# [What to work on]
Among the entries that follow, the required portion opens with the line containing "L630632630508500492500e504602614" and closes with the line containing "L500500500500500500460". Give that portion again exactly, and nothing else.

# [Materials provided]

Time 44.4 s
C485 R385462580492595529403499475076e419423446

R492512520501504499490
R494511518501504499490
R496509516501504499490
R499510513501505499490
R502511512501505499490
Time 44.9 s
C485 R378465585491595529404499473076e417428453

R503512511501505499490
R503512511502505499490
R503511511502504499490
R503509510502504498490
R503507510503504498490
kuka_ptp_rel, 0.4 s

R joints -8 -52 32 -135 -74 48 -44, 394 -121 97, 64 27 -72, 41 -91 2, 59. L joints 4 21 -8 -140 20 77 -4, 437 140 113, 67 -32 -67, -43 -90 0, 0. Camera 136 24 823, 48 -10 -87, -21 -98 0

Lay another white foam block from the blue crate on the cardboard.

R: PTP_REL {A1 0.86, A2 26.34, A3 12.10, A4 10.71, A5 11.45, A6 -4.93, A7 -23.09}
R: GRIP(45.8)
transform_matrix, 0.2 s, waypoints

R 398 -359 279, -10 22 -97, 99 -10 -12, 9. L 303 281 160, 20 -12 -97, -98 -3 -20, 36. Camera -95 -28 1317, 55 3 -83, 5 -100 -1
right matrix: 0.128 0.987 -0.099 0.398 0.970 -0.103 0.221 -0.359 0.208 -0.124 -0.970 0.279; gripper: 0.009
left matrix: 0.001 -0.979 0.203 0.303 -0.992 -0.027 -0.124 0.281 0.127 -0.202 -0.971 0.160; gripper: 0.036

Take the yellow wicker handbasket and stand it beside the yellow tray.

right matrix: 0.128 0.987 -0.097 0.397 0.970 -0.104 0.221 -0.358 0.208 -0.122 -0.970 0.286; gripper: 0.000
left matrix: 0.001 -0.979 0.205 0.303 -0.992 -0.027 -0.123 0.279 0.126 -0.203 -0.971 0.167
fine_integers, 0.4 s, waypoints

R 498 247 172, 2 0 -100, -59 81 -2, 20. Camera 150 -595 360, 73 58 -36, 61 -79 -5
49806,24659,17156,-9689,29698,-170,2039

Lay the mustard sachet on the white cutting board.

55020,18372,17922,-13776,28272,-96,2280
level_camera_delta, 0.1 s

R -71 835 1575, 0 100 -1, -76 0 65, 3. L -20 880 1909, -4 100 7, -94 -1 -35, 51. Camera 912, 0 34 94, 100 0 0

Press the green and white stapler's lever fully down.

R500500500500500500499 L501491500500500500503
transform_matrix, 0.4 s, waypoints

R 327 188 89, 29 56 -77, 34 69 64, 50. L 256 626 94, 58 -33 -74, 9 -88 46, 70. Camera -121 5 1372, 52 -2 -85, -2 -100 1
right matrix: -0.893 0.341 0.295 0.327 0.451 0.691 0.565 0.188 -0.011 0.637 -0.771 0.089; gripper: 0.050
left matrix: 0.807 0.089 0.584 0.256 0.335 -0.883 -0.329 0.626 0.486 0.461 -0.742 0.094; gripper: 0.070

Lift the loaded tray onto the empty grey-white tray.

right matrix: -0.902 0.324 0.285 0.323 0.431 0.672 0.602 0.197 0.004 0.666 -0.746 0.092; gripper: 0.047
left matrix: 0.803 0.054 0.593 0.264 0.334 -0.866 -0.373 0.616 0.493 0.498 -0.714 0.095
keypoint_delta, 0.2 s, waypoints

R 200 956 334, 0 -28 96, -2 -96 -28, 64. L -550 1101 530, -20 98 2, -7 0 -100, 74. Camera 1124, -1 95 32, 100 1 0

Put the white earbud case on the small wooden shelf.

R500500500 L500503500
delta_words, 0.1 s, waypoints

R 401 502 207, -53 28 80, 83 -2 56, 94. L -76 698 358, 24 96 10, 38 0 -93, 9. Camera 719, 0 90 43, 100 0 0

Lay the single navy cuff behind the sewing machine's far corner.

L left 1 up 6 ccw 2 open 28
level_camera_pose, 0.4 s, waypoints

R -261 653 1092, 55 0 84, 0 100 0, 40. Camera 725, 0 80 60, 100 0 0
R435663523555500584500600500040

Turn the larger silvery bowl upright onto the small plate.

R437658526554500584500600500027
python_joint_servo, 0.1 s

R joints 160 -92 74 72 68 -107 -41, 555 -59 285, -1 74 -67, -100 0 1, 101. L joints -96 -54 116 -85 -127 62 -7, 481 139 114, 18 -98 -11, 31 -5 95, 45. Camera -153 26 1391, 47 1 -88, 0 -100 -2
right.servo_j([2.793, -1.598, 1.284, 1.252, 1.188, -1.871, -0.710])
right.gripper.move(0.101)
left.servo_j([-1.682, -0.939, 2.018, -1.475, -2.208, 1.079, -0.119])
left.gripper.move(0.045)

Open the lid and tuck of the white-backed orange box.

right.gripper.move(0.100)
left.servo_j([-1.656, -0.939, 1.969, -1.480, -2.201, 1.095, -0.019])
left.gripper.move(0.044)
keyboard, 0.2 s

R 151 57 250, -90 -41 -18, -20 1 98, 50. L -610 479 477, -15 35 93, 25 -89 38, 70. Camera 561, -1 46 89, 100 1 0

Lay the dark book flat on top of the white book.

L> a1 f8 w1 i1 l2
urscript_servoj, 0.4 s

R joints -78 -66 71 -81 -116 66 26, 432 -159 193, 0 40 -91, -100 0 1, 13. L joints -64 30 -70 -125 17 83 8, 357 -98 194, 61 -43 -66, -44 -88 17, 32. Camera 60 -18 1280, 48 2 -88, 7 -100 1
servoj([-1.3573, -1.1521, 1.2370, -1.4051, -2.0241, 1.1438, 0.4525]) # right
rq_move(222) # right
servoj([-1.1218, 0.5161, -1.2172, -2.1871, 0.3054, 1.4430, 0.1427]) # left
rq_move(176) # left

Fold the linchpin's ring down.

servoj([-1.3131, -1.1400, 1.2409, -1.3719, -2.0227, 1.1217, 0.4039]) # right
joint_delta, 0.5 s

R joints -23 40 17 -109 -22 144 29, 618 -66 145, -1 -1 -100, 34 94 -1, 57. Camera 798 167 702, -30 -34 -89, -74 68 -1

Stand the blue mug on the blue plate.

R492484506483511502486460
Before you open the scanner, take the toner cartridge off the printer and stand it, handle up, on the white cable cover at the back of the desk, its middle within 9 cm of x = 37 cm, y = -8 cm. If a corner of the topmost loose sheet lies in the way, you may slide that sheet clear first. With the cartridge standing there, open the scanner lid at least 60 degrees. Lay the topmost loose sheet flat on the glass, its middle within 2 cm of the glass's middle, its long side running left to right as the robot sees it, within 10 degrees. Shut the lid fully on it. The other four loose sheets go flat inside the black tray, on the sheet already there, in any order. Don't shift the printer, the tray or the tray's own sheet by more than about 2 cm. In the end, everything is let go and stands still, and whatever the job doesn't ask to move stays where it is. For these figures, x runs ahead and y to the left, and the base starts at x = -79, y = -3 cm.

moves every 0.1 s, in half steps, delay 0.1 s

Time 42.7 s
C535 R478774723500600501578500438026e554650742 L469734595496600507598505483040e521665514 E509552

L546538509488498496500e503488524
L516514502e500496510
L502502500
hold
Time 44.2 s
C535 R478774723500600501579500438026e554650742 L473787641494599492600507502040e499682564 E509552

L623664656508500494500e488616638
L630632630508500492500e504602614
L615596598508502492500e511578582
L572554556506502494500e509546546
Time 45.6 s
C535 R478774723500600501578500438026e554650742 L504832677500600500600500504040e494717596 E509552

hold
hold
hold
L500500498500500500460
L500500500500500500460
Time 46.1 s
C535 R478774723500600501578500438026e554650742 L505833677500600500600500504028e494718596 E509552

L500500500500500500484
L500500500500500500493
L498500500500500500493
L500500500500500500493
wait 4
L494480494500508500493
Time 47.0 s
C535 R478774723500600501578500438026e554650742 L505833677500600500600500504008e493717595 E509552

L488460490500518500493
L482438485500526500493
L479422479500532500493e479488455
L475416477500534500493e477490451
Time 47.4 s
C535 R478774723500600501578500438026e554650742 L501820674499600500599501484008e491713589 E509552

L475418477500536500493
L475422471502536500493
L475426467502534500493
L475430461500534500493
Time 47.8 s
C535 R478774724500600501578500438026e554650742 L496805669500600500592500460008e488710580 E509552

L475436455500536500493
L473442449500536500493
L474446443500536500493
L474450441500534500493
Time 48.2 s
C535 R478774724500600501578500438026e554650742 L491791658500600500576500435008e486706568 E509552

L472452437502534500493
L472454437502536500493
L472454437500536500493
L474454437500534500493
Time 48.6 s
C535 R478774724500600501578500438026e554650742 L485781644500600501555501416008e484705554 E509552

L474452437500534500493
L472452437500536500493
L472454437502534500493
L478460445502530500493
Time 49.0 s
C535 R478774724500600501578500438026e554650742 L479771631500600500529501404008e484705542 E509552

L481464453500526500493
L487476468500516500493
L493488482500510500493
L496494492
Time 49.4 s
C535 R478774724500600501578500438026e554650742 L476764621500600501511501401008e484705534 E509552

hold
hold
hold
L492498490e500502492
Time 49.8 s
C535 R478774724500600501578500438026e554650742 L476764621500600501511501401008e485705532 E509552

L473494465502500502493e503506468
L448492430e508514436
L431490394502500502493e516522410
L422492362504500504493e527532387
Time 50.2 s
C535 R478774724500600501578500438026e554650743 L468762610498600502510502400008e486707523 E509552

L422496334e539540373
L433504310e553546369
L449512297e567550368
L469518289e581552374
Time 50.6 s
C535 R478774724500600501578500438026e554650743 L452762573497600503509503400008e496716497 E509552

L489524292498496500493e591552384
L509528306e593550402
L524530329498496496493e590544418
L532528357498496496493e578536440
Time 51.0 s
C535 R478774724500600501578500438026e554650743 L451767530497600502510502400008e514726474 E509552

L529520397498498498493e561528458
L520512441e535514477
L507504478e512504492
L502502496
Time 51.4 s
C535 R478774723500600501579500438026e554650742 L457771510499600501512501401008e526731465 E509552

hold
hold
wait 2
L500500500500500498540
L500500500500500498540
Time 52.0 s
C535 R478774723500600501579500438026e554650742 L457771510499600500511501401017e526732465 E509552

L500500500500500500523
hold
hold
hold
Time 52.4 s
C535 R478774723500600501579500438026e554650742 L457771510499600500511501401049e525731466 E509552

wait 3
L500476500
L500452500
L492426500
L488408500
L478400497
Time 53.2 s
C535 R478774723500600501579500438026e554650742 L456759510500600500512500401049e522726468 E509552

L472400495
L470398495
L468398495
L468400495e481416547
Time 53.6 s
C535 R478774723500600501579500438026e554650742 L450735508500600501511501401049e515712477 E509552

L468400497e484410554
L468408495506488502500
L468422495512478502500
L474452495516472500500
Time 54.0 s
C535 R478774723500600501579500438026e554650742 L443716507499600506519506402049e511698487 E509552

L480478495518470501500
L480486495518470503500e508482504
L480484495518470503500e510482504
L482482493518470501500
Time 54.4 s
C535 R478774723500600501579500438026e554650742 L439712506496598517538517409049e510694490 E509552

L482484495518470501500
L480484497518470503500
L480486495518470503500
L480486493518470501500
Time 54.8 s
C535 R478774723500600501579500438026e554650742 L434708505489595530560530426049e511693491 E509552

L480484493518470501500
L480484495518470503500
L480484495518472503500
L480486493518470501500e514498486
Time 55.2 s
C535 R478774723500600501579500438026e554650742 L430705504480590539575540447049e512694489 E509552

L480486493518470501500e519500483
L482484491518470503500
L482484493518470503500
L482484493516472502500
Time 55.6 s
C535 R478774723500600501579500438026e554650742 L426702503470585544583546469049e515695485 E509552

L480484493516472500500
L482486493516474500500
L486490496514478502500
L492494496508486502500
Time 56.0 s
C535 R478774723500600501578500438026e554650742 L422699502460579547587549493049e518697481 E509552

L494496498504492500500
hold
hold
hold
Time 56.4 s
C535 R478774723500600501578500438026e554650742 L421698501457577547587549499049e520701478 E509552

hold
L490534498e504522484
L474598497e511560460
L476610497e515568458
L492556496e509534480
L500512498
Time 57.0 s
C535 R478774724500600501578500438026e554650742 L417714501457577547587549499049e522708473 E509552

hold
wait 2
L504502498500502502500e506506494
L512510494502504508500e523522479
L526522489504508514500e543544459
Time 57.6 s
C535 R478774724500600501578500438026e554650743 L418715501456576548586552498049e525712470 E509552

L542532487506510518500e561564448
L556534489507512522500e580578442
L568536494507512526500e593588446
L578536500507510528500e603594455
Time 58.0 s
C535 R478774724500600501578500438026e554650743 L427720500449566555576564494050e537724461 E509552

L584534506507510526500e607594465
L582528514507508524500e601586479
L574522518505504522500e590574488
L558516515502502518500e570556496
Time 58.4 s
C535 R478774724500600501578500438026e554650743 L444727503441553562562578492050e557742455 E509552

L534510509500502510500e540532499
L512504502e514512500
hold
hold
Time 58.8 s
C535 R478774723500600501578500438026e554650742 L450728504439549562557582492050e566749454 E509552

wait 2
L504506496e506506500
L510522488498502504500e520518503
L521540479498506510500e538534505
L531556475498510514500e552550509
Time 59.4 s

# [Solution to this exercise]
L630632630508500492500e504602614
L615596598508502492500e511578582
L572554556506502494500e509546546
Time 45.6 s
C535 R478774723500600501578500438026e554650742 L504832677500600500600500504040e494717596 E509552

hold
hold
hold
L500500498500500500460
L500500500500500500460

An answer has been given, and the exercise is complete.